Passeggiando tra le vie pedonali, dove un sole sempre più basso scalda le pareti colorate delle case e i loro terrazzini fioriti, ci troviamo davanti a un edificio interamente coperto di rampicanti rossicci. Si tratta dell’antica Tipografia Soardi, fondata alla fine del XIX secolo: un’attività storica che ha svolto un ruolo importante nella diffusione della cultura nella zona. Svoltiamo a sinistra lungo la stretta via Torcolo, che prende il nome dai torchi per la spremitura delle vinacce che si trovavano proprio qui. Le installazioni dell’artista Cambi a forma di lisca di pesce, che ricordano l’inesorabile passare del tempo, ci conducono fino a Piazza Berlai e al centro storico Colaela, dove restiamo piacevolmente stupiti dalle installazioni molto particolari e dall’atmosfera che si respira tra queste vie.

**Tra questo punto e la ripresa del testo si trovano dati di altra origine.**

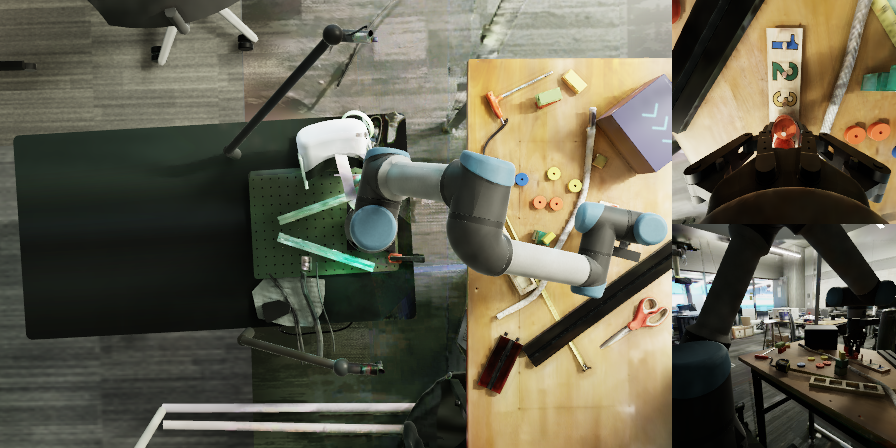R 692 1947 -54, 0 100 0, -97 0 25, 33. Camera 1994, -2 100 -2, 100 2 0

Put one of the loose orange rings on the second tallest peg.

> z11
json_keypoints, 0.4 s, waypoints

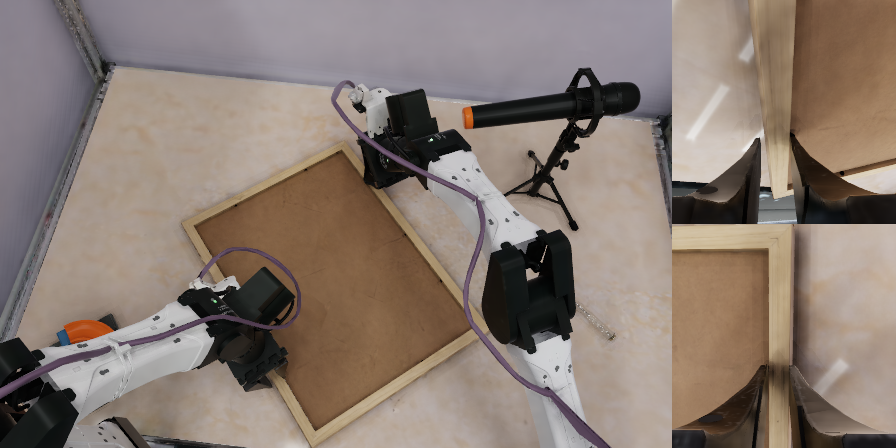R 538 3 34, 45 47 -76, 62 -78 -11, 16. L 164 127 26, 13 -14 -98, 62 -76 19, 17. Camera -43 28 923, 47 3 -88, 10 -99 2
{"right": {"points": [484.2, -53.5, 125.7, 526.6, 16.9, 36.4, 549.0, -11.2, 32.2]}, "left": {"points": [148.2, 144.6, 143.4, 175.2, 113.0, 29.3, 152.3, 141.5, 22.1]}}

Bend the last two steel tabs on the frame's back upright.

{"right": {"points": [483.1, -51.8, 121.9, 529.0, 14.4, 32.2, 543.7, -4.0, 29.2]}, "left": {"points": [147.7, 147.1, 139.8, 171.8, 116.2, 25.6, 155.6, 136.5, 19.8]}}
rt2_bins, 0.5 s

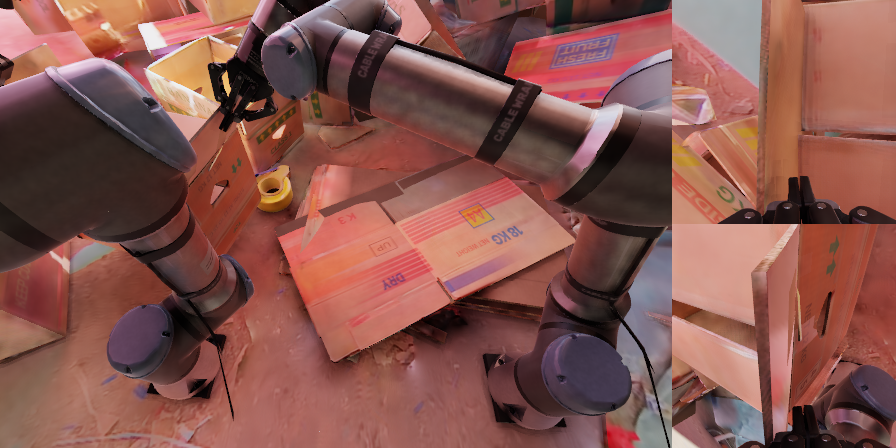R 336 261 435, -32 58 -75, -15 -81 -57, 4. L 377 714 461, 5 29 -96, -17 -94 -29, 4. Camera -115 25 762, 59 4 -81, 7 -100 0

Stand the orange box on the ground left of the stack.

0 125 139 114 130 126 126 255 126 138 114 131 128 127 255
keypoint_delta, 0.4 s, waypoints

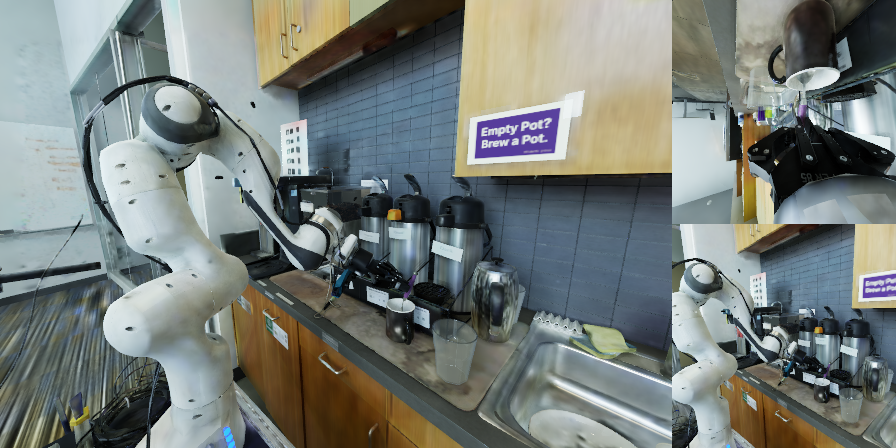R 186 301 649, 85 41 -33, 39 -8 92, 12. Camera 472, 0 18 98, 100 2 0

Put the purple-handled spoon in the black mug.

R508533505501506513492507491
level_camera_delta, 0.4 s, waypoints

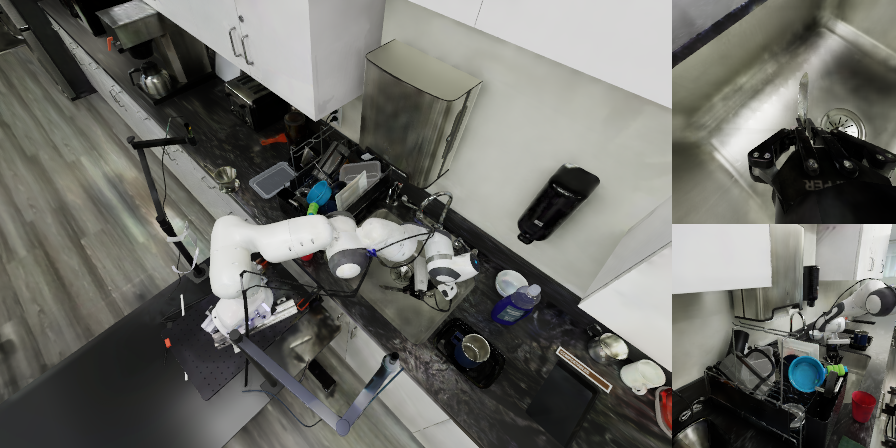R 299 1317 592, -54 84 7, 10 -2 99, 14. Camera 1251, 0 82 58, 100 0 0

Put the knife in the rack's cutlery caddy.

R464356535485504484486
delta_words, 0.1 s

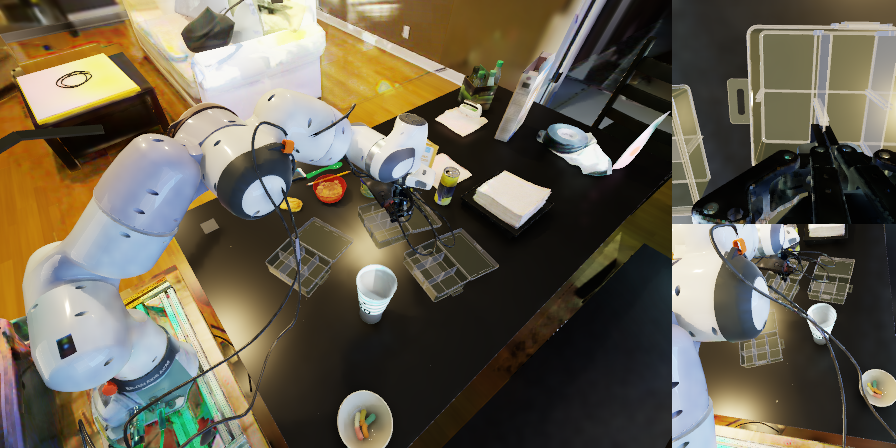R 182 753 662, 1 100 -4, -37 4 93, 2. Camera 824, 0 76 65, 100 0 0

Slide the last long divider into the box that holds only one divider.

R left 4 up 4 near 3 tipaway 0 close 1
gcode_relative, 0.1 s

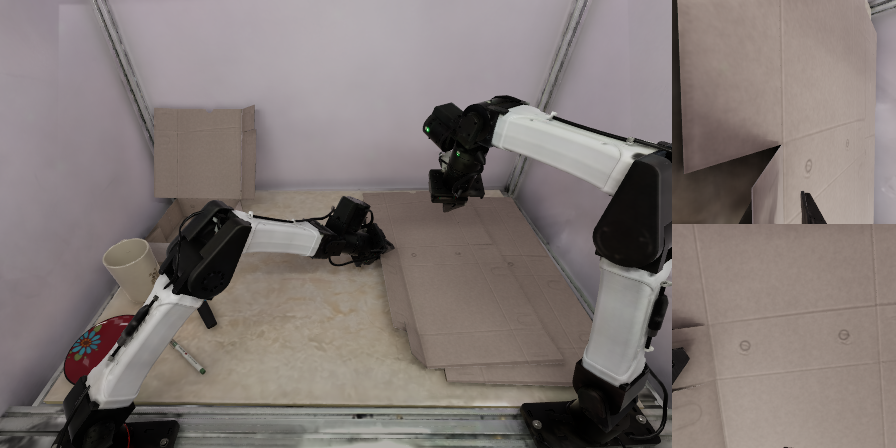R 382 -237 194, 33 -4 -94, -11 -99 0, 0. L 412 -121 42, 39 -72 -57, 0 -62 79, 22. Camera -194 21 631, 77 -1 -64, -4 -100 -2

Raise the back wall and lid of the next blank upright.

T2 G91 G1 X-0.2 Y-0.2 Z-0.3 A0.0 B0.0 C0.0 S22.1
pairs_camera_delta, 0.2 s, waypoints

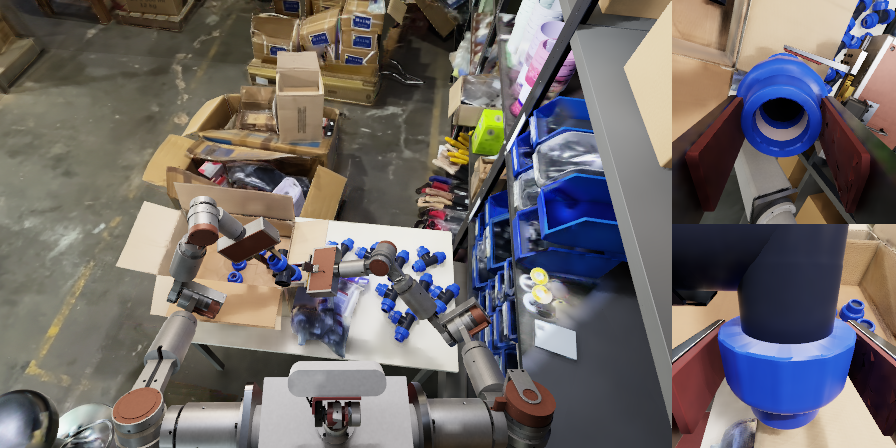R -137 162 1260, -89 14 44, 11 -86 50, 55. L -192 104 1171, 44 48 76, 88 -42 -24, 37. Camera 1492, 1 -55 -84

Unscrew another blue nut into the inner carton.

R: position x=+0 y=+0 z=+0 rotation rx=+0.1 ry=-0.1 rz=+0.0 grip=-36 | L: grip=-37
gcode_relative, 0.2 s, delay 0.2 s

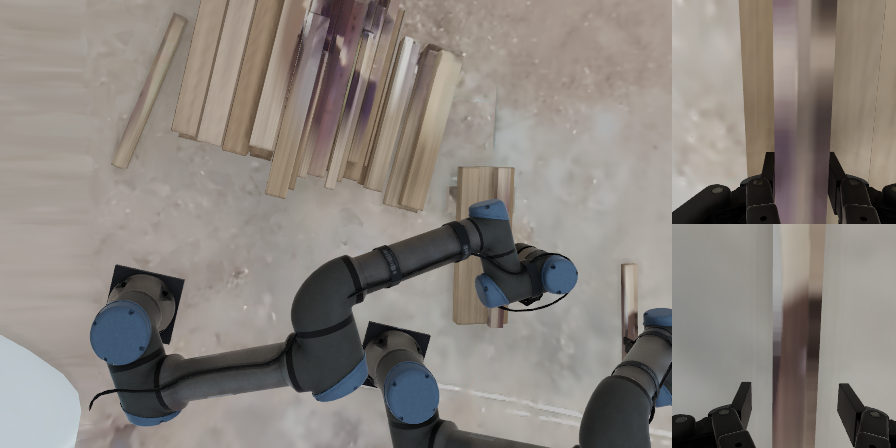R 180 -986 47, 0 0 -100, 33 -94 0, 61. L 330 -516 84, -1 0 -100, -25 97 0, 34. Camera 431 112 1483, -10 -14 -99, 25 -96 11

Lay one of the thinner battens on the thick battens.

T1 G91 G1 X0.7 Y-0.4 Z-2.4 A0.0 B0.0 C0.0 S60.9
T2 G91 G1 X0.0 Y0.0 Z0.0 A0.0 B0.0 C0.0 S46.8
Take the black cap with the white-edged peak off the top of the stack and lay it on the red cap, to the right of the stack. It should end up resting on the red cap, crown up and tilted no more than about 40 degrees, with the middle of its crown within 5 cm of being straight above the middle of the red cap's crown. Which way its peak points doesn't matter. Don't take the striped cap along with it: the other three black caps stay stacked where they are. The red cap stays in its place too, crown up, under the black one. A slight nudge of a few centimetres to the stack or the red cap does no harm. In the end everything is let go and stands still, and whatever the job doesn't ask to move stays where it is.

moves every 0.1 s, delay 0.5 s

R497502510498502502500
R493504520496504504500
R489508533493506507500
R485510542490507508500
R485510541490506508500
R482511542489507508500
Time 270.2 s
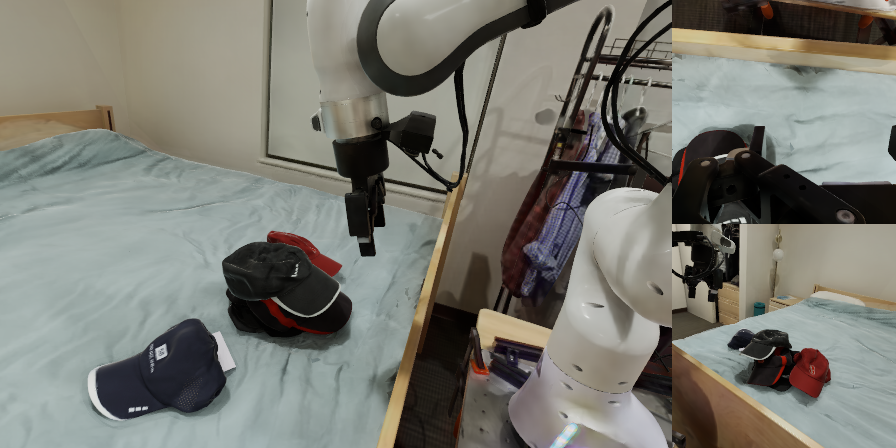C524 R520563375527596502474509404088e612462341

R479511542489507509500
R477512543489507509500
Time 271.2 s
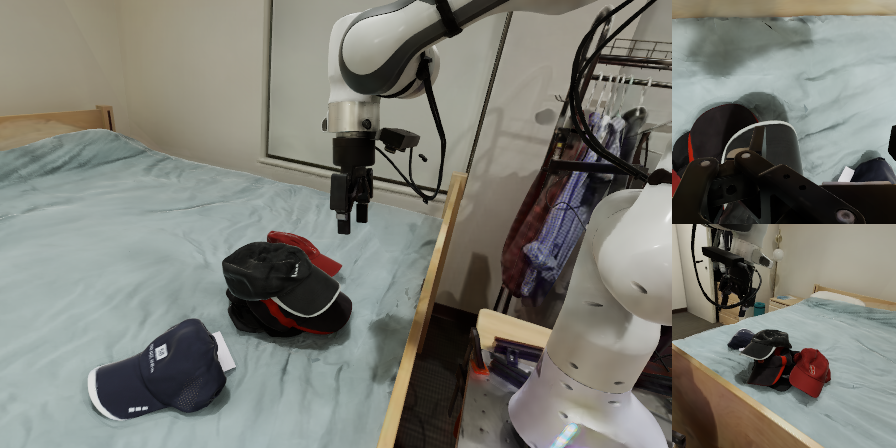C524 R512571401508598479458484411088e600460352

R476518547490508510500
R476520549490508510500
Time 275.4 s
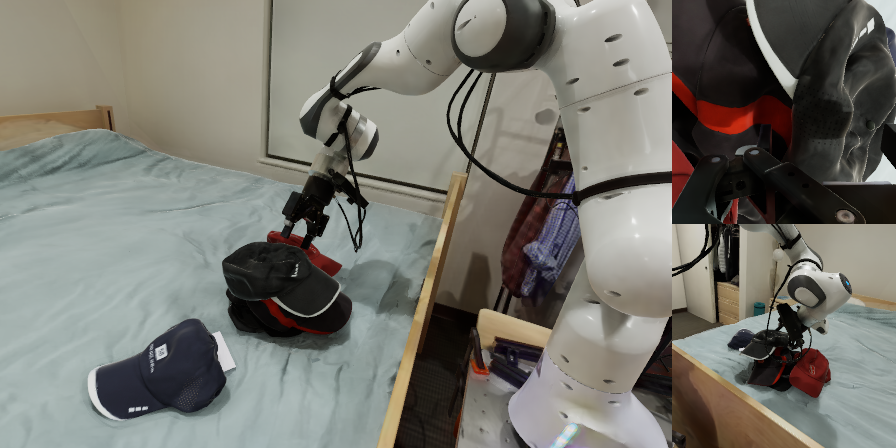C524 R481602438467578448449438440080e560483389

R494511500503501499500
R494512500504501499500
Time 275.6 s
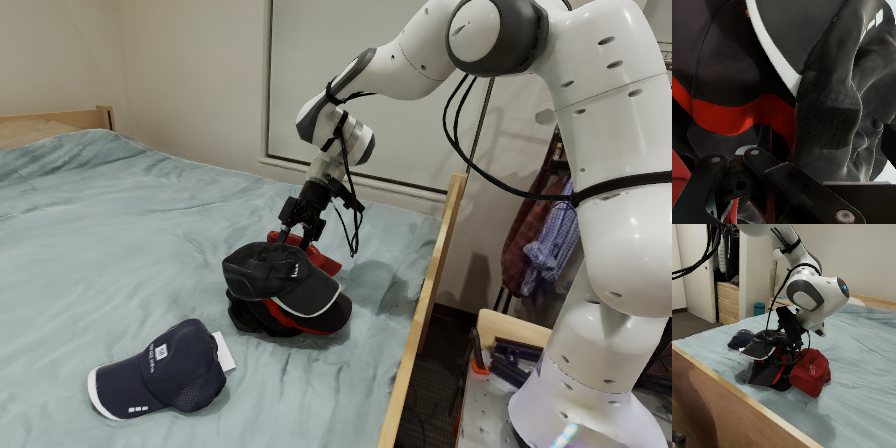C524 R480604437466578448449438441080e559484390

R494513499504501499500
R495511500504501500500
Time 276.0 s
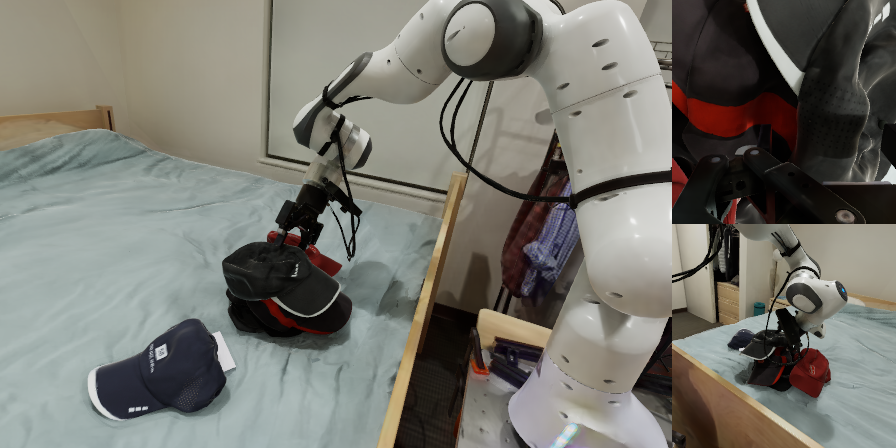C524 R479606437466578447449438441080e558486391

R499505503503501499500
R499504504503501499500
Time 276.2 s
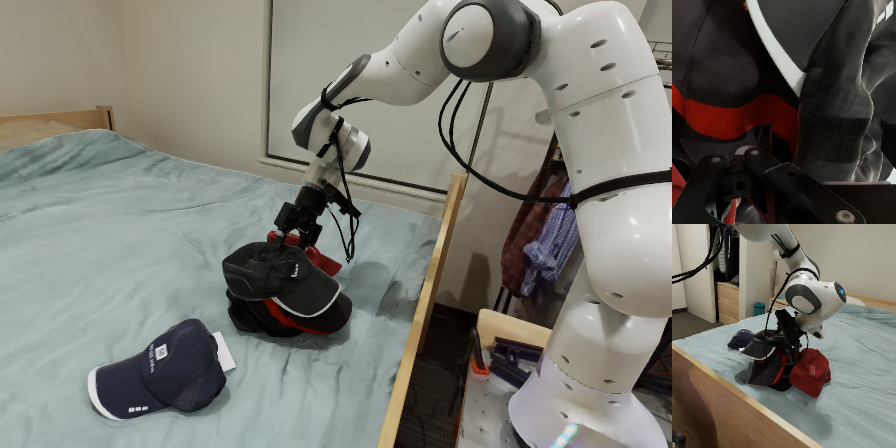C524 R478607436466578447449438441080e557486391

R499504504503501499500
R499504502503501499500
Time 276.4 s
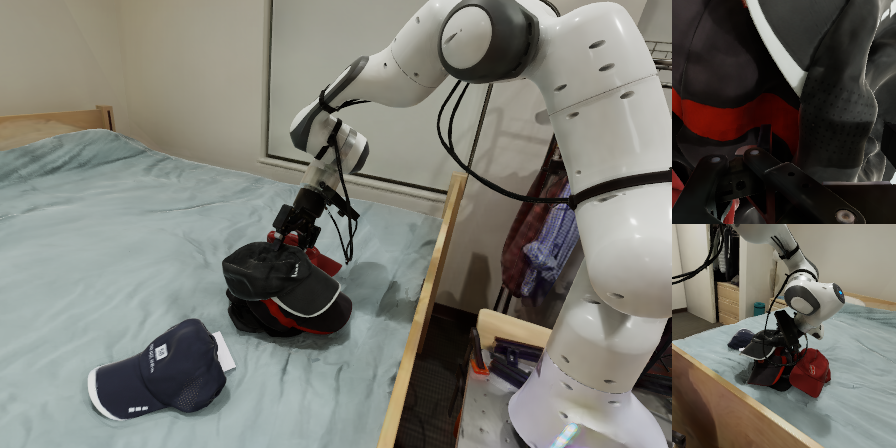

Indecisi se dirigerci verso Hogwarts o Atlantide, optiamo infine per il lungolago di Pisogne, e devo ammettere che nella luce del tardo pomeriggio autunnale non ha nulla da invidiare ai luoghi fantastici sopra citati. Poche persone passeggiano con tranquillità, godendosi in silenzio il sole che cala dietro le montagne scure e colora di rosa il cielo striato di nuvole. «Ѐ l’ora dell’aperitivo?», chiedo attirata da un tintinnio di calici che proviene un bar affacciato sul lago. «O forse è l’ora delle streghe?».